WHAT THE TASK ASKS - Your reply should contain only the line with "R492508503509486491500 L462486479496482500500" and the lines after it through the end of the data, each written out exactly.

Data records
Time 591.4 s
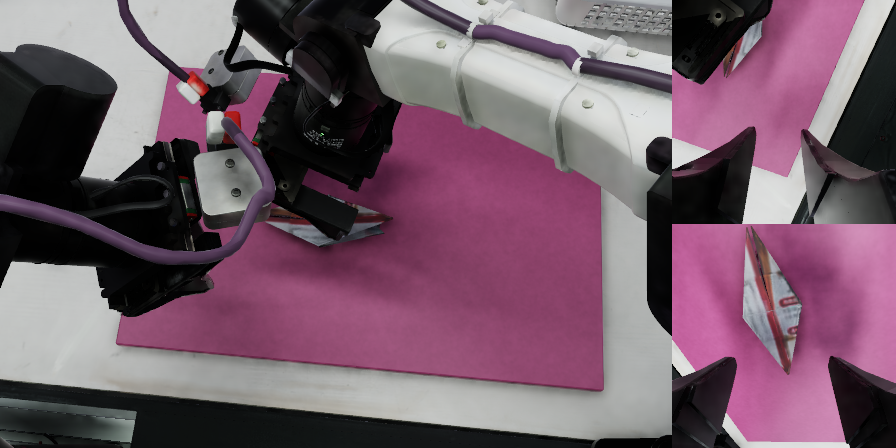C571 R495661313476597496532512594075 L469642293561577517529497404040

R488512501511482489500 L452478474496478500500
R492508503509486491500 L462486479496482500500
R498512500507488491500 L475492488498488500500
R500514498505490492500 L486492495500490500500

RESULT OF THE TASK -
R492508503509486491500 L462486479496482500500
R498512500507488491500 L475492488498488500500
R500514498505490492500 L486492495500490500500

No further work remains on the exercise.